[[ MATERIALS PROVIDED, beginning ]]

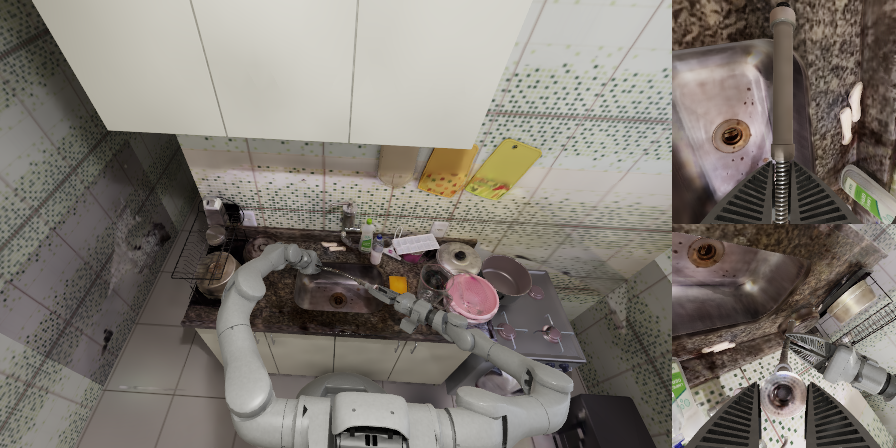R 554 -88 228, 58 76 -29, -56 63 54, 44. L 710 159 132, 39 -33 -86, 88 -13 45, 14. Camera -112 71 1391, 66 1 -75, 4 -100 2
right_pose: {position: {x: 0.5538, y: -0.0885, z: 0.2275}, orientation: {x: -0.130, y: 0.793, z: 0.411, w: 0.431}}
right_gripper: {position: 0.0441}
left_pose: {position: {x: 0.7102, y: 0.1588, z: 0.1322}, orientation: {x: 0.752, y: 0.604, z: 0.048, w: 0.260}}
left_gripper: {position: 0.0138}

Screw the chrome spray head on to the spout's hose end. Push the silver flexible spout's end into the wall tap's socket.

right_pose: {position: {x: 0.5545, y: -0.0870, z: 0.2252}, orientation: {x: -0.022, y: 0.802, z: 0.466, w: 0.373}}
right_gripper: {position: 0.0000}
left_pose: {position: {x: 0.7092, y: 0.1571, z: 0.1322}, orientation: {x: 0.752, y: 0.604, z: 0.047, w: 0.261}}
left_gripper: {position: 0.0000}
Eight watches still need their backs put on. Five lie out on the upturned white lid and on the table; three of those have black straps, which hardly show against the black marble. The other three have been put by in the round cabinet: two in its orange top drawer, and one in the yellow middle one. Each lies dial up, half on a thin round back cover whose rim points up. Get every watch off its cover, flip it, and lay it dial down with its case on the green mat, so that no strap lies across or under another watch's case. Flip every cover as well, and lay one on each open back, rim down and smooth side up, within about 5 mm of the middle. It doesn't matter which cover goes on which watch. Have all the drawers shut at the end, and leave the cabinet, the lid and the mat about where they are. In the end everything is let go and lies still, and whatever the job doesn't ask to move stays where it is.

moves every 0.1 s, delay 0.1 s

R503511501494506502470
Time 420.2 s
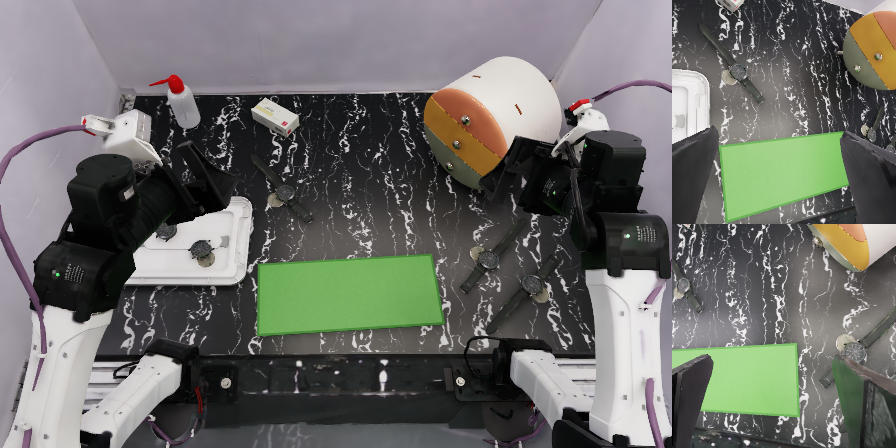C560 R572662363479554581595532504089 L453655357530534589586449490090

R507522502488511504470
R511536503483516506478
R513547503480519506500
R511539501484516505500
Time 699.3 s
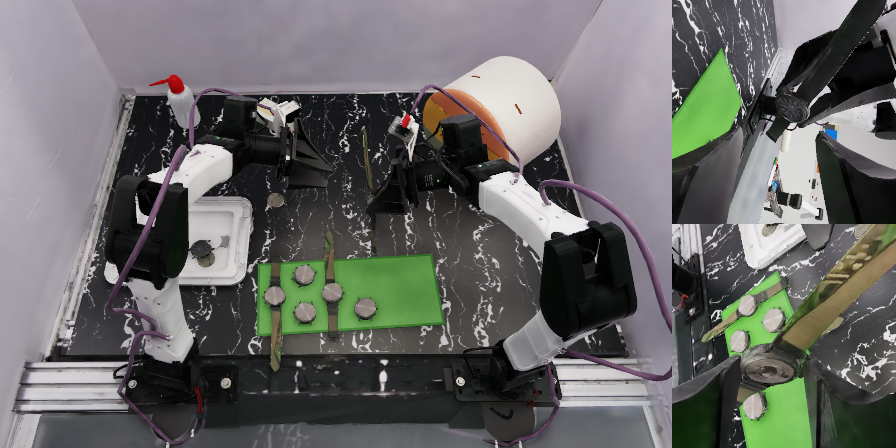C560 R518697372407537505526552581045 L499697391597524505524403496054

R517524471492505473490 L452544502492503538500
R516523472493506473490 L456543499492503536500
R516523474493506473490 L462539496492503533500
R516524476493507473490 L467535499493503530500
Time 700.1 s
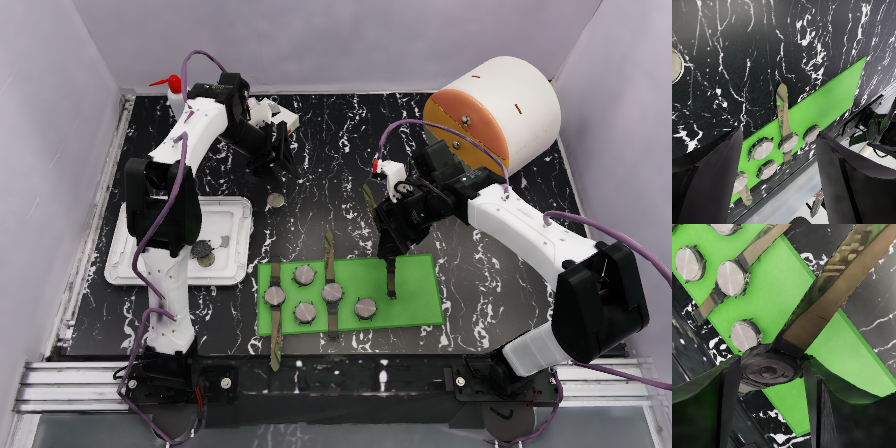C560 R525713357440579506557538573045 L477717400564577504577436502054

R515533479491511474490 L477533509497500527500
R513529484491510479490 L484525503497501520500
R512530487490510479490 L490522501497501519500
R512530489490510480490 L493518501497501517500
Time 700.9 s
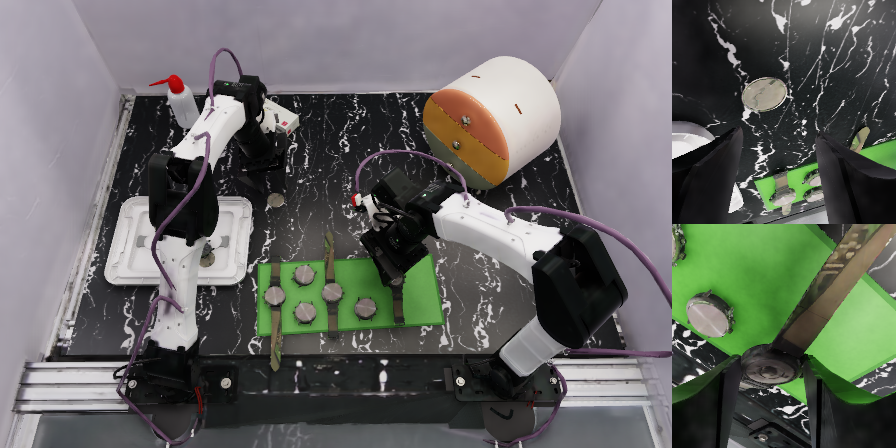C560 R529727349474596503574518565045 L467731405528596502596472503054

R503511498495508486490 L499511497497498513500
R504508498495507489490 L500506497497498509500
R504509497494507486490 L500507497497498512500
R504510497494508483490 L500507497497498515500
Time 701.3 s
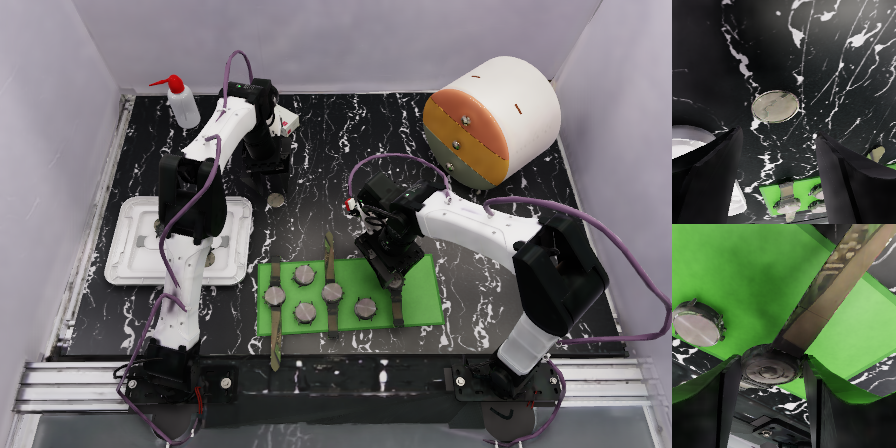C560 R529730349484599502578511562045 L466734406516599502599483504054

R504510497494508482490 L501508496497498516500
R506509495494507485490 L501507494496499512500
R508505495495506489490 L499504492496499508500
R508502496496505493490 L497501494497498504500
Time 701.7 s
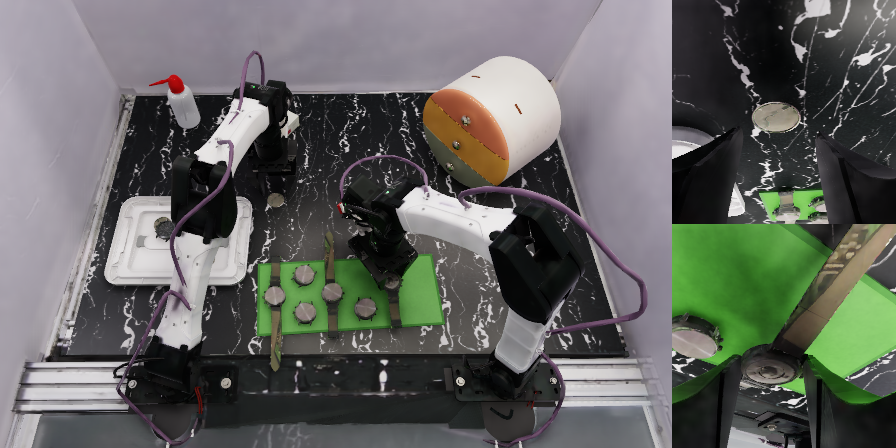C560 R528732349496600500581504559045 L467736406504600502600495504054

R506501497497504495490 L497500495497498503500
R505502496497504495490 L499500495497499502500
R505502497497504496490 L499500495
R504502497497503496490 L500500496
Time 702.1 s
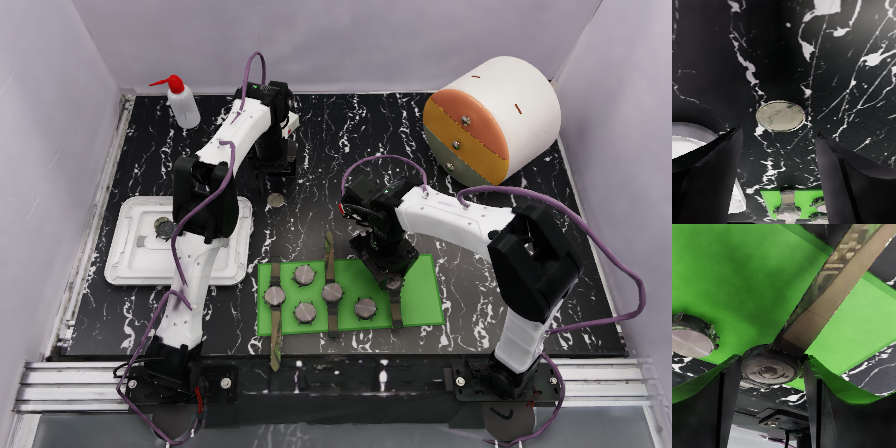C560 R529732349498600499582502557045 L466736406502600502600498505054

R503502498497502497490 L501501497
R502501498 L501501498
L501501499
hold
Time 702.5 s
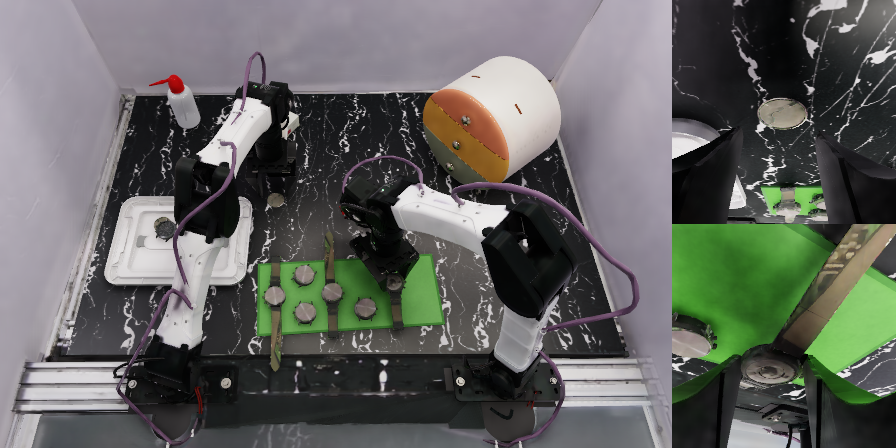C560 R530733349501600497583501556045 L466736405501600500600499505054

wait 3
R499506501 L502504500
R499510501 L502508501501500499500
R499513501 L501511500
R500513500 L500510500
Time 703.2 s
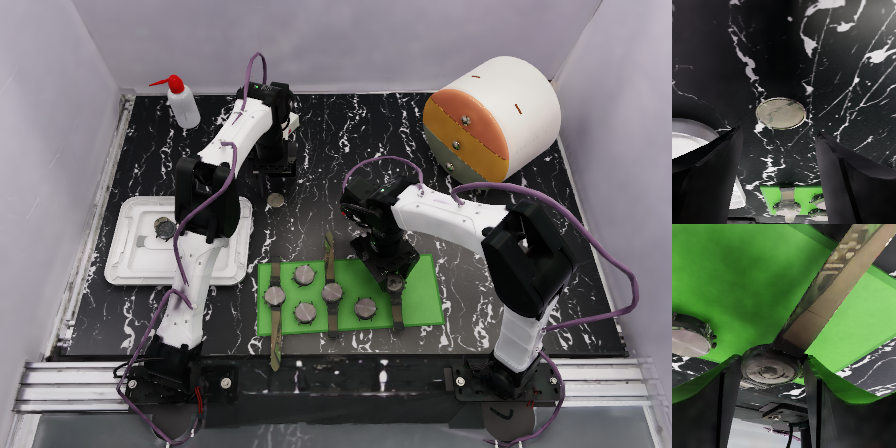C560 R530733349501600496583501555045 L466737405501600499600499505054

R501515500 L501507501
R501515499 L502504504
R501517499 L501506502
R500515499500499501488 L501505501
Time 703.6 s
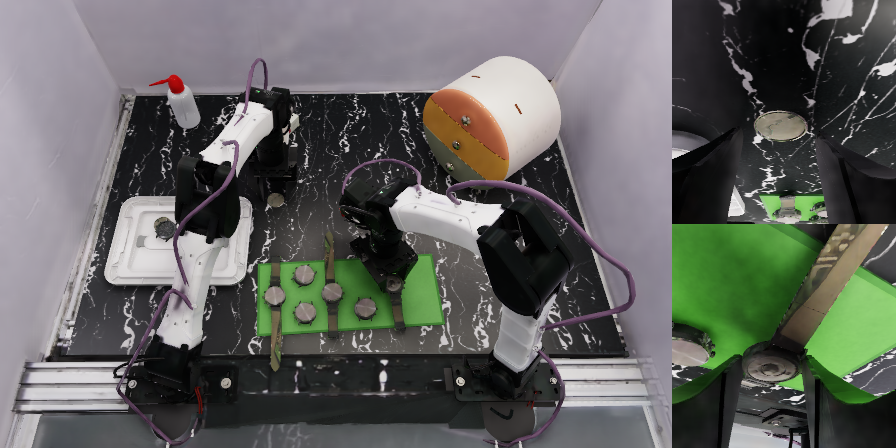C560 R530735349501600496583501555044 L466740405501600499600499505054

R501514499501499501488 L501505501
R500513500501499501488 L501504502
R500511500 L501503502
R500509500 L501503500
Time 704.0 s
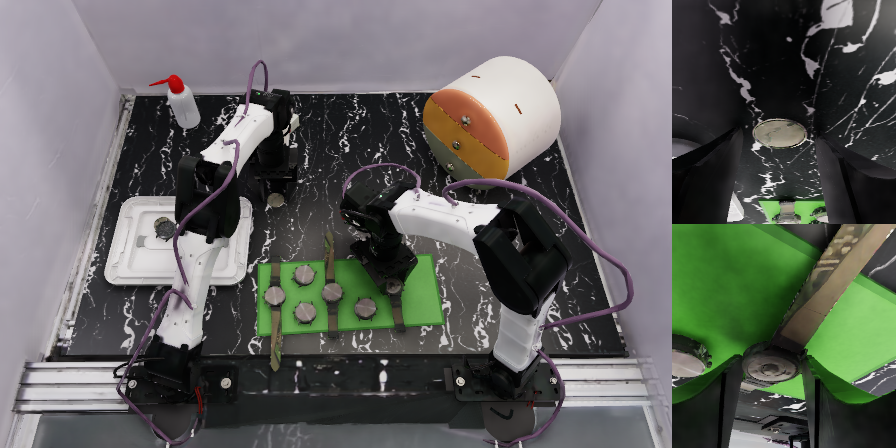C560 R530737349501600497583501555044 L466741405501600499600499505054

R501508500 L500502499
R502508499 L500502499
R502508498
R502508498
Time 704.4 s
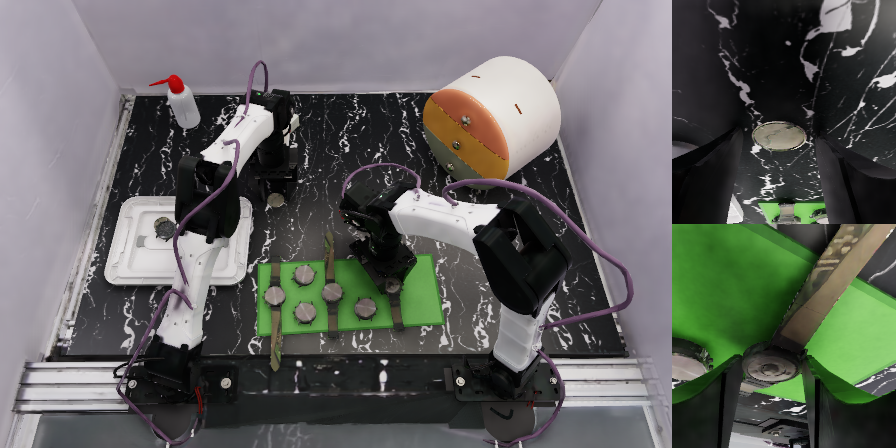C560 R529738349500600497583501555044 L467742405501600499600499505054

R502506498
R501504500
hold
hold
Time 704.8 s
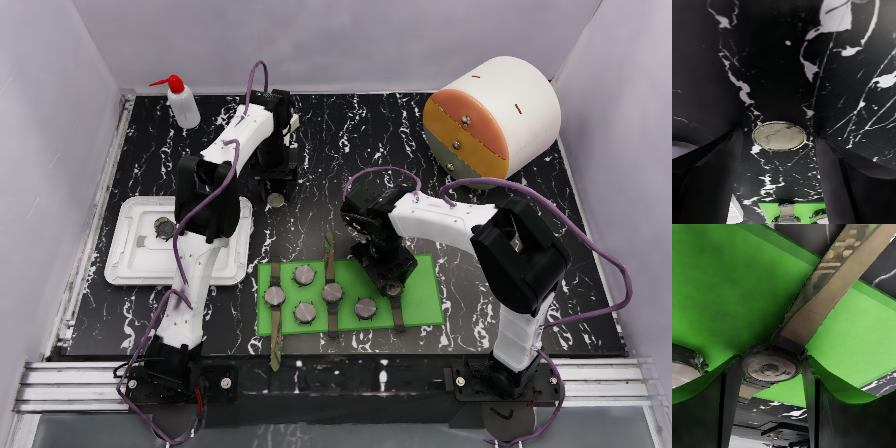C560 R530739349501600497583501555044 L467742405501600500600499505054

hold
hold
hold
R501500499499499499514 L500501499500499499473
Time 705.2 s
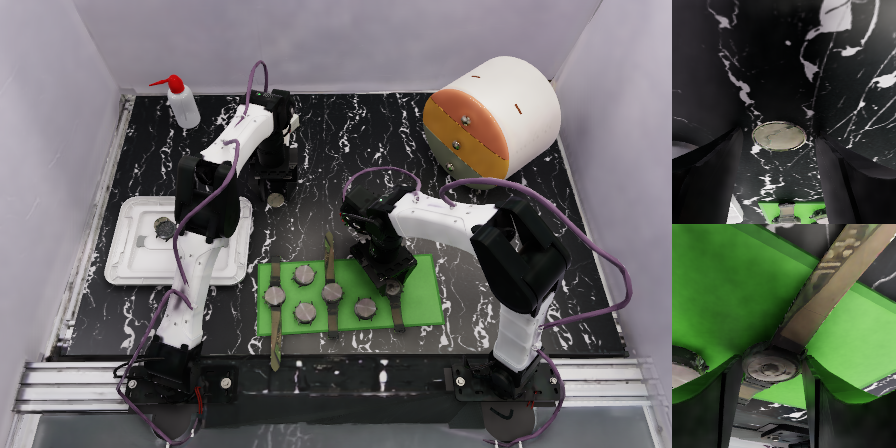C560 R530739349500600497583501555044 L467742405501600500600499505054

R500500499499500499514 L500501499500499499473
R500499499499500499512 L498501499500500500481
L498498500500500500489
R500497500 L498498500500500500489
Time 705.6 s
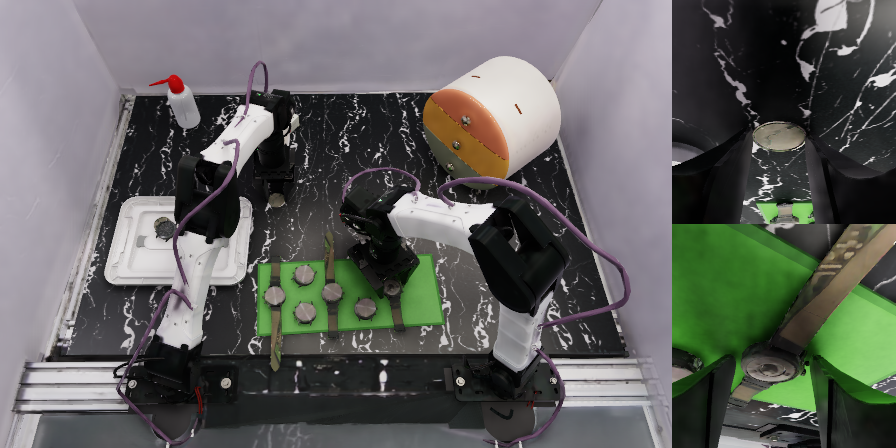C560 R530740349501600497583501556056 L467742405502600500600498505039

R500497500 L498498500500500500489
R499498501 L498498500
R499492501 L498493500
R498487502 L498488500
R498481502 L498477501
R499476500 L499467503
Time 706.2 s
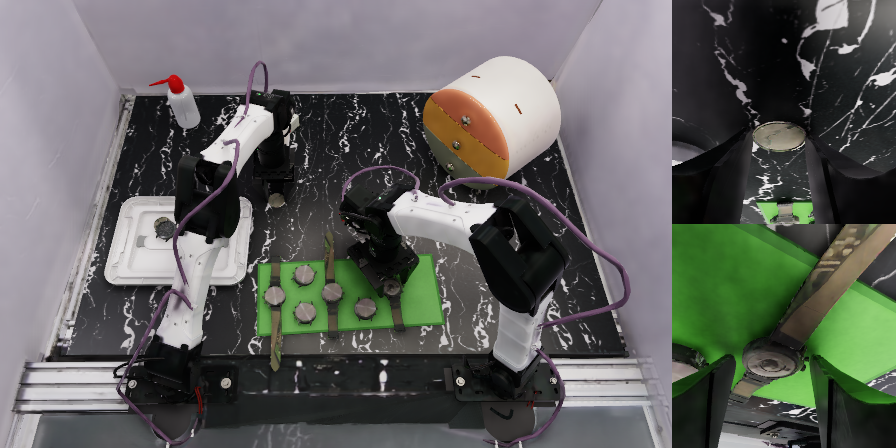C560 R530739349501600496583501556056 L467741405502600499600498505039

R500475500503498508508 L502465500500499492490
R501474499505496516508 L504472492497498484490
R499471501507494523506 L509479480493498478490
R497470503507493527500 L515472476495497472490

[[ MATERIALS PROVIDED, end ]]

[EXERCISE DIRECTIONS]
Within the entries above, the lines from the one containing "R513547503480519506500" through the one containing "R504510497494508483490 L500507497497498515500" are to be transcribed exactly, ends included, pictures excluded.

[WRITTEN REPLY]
R513547503480519506500
R511539501484516505500
Time 699.3 s
C560 R518697372407537505526552581045 L499697391597524505524403496054

R517524471492505473490 L452544502492503538500
R516523472493506473490 L456543499492503536500
R516523474493506473490 L462539496492503533500
R516524476493507473490 L467535499493503530500
Time 700.1 s
C560 R525713357440579506557538573045 L477717400564577504577436502054

R515533479491511474490 L477533509497500527500
R513529484491510479490 L484525503497501520500
R512530487490510479490 L490522501497501519500
R512530489490510480490 L493518501497501517500
Time 700.9 s
C560 R529727349474596503574518565045 L467731405528596502596472503054

R503511498495508486490 L499511497497498513500
R504508498495507489490 L500506497497498509500
R504509497494507486490 L500507497497498512500
R504510497494508483490 L500507497497498515500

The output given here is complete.